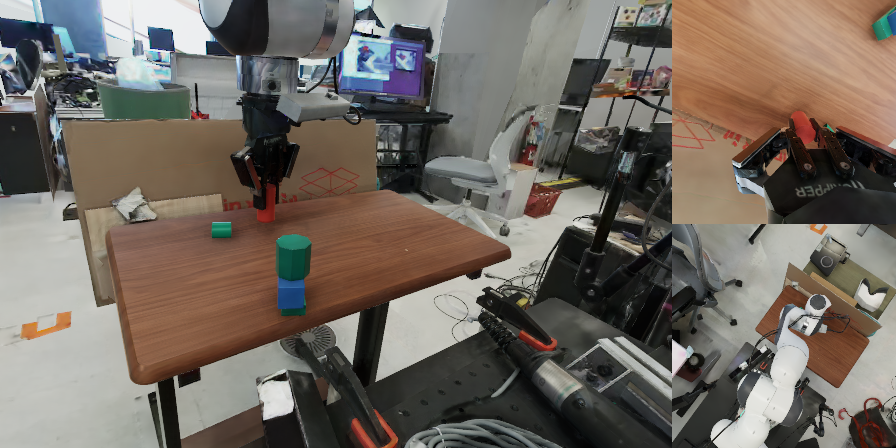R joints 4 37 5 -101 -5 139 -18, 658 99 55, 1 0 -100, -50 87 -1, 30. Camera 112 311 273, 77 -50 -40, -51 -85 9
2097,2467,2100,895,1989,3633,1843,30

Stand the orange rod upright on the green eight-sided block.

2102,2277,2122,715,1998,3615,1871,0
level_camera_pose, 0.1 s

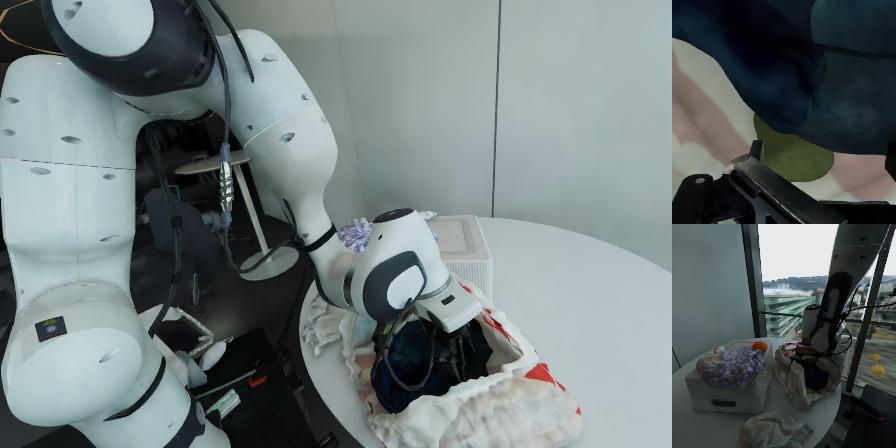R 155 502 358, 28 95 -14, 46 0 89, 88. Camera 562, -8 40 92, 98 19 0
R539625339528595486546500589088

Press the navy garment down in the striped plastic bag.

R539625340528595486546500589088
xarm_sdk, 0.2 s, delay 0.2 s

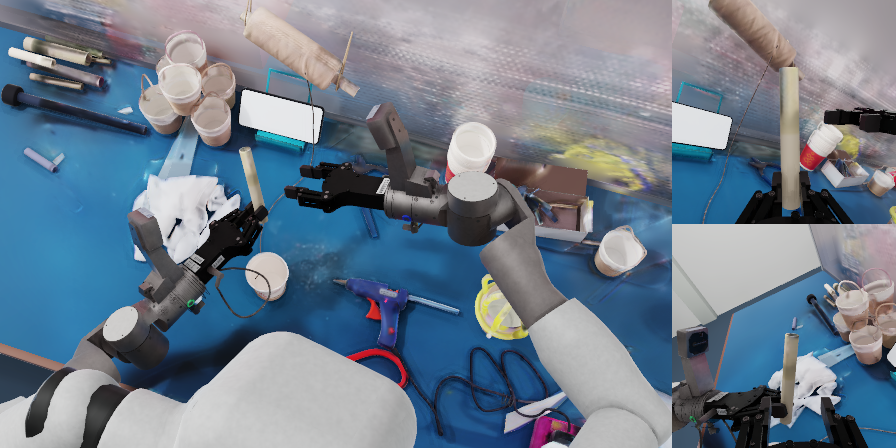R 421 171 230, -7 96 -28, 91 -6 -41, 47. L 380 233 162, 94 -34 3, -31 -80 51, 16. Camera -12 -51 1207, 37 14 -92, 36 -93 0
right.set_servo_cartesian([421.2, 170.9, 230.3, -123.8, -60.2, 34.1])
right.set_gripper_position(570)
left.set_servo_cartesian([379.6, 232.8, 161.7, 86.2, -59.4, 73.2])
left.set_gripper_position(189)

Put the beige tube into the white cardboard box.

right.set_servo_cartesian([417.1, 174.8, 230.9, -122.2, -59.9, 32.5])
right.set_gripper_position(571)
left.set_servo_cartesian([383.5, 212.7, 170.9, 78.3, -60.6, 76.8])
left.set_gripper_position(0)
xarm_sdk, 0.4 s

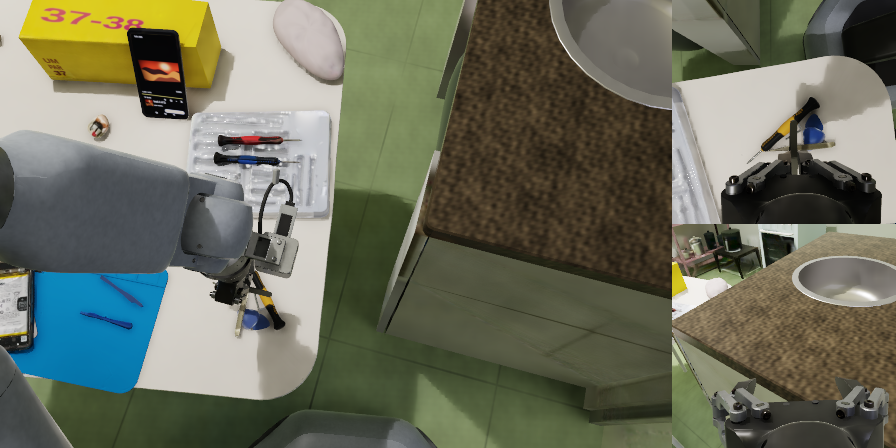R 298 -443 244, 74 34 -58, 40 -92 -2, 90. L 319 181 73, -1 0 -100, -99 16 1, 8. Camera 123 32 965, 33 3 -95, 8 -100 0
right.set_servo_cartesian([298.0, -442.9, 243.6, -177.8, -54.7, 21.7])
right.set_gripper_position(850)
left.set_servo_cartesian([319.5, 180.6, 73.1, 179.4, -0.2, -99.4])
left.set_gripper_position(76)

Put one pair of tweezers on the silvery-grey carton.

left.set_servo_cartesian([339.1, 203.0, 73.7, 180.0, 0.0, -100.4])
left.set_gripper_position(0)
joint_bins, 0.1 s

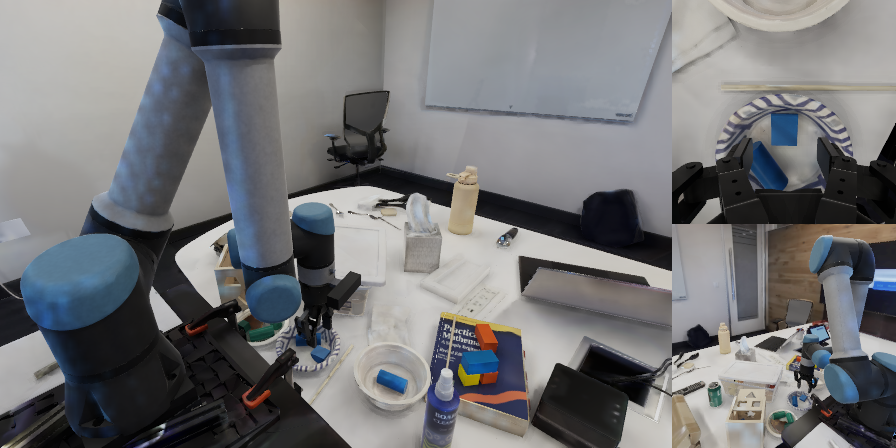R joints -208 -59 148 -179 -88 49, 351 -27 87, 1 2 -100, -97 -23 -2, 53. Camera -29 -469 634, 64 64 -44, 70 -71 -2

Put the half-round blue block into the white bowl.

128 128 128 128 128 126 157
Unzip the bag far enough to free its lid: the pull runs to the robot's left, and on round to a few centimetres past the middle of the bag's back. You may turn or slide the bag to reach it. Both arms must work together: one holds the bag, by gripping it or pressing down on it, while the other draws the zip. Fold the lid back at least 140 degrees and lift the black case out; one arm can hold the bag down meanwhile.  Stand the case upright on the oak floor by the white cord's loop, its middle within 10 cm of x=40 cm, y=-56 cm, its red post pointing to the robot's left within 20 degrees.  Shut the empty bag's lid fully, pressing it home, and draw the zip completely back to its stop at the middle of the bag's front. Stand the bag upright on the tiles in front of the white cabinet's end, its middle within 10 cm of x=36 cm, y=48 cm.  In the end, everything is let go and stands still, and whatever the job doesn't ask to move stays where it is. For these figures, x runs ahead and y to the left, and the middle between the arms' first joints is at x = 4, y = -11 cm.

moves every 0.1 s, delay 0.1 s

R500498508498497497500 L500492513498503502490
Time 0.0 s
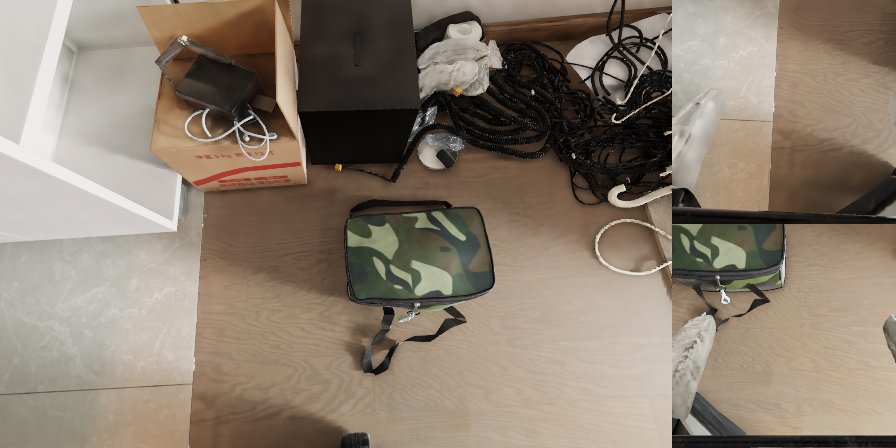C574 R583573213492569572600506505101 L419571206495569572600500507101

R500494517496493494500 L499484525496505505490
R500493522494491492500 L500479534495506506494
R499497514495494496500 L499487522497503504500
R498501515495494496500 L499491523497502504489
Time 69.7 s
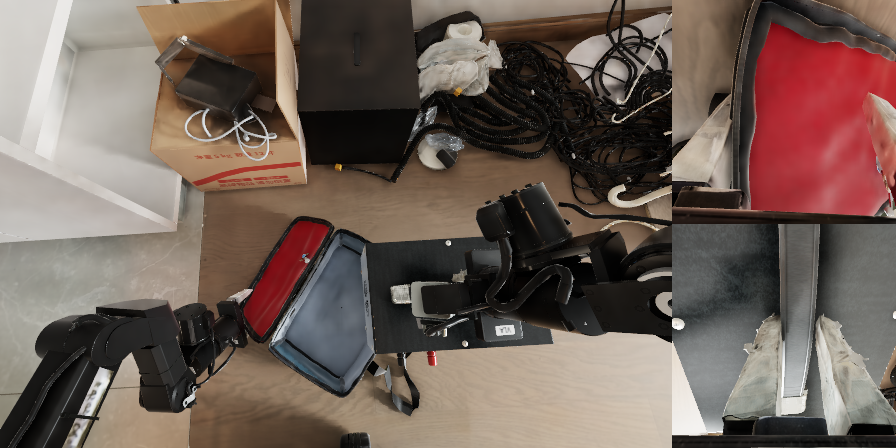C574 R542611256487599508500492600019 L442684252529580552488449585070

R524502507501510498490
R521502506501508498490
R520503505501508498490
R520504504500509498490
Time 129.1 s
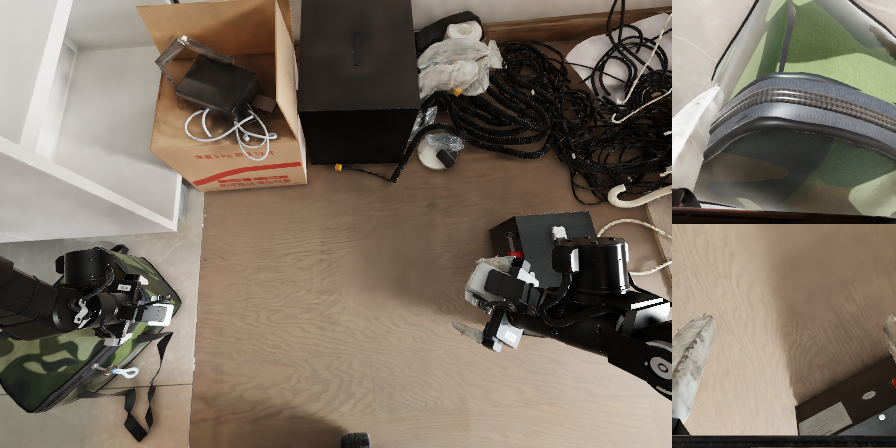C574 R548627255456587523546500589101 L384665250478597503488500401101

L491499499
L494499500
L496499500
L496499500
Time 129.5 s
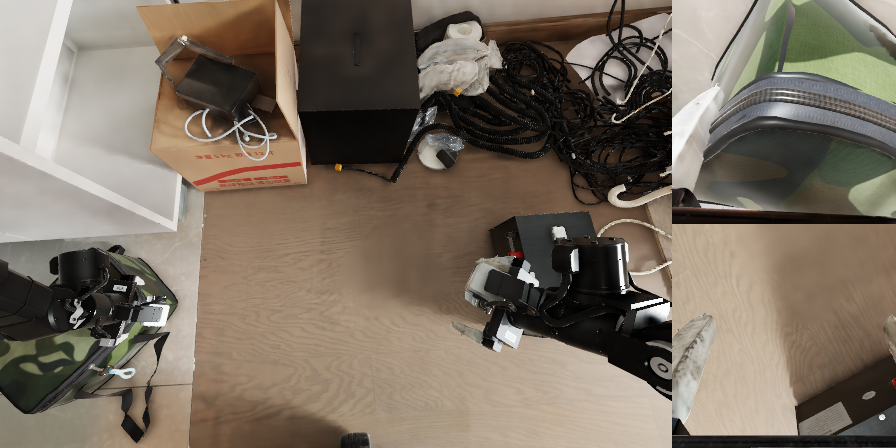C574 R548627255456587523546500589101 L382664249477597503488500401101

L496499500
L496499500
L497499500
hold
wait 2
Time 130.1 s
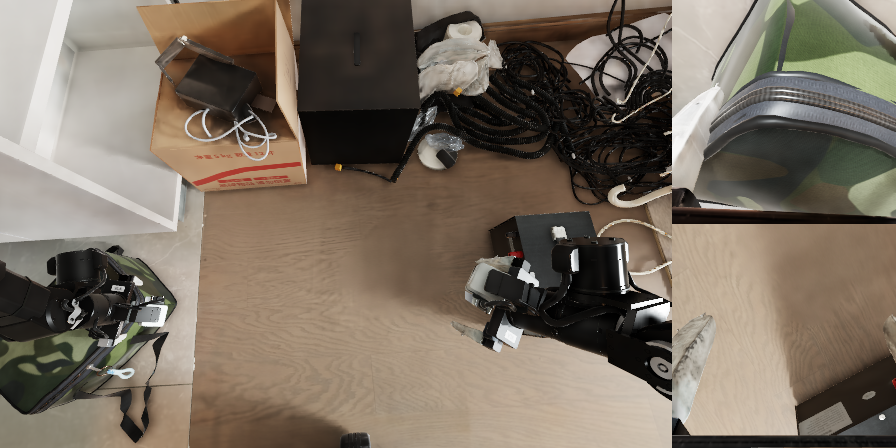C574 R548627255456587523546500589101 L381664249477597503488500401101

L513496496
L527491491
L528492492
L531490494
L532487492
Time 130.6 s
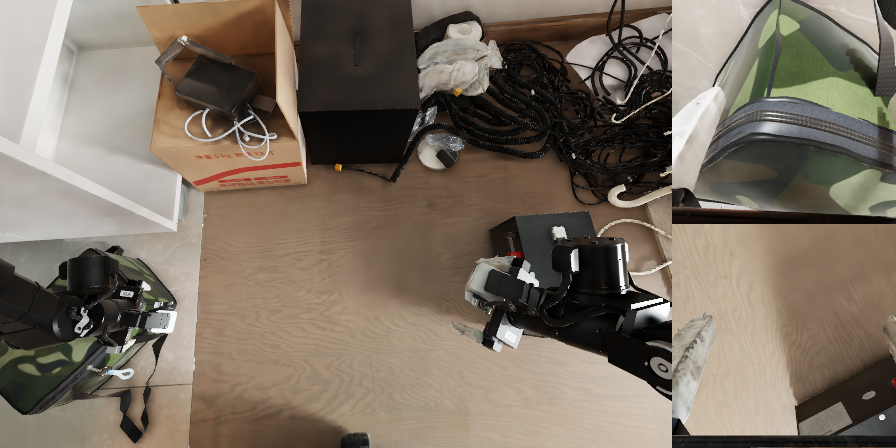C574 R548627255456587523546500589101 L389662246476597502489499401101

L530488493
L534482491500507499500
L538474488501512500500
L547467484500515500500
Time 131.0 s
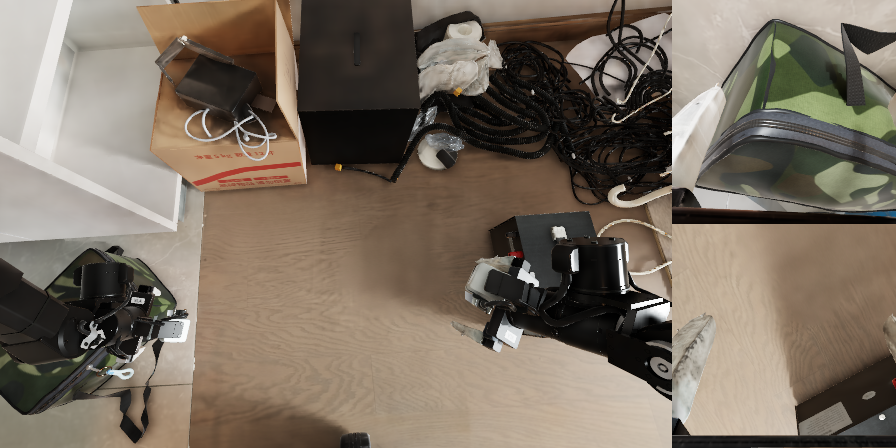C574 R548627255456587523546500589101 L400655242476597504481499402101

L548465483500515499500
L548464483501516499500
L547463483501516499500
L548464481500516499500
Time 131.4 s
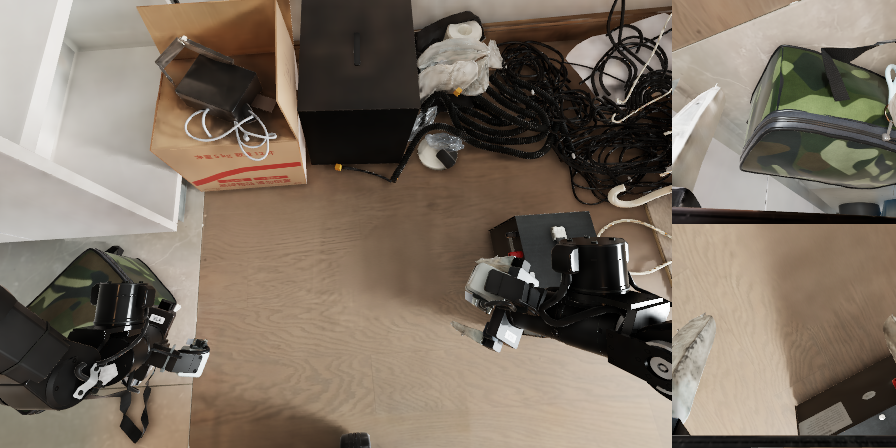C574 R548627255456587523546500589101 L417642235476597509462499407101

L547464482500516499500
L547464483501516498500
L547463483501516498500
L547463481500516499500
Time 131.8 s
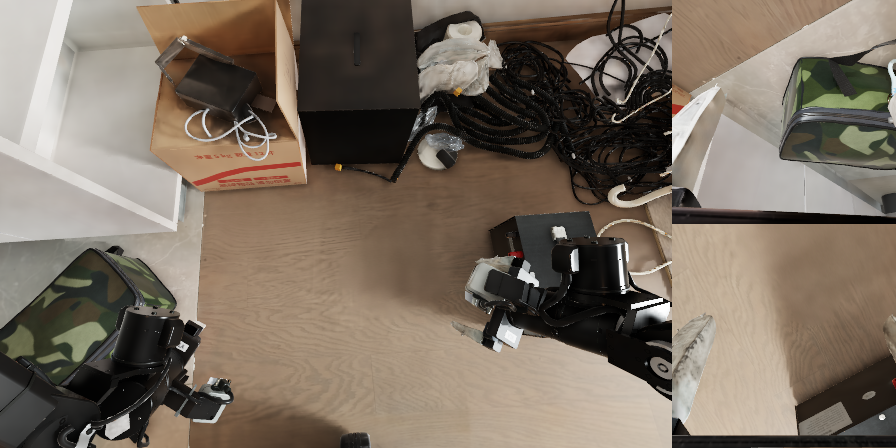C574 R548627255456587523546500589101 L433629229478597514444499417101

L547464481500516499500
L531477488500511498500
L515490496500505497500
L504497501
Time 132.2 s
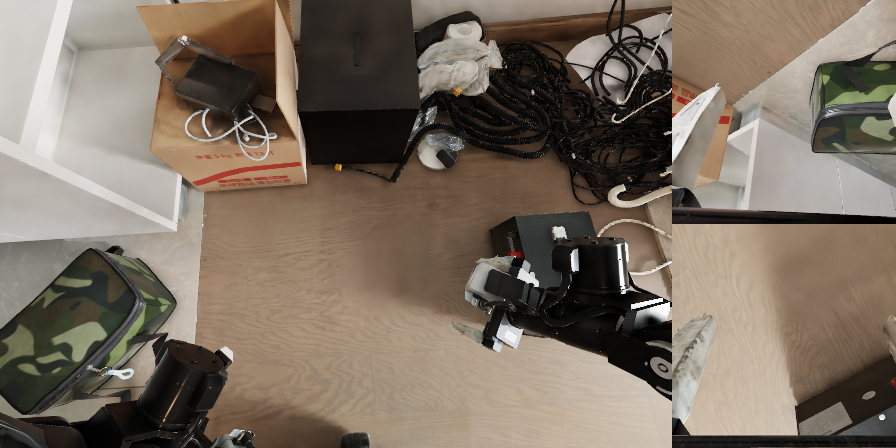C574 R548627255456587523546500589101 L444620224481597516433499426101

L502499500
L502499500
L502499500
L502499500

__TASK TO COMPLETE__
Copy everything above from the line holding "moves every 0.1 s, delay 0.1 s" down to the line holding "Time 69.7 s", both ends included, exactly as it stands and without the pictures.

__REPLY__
moves every 0.1 s, delay 0.1 s

R500498508498497497500 L500492513498503502490
Time 0.0 s
C574 R583573213492569572600506505101 L419571206495569572600500507101

R500494517496493494500 L499484525496505505490
R500493522494491492500 L500479534495506506494
R499497514495494496500 L499487522497503504500
R498501515495494496500 L499491523497502504489
Time 69.7 s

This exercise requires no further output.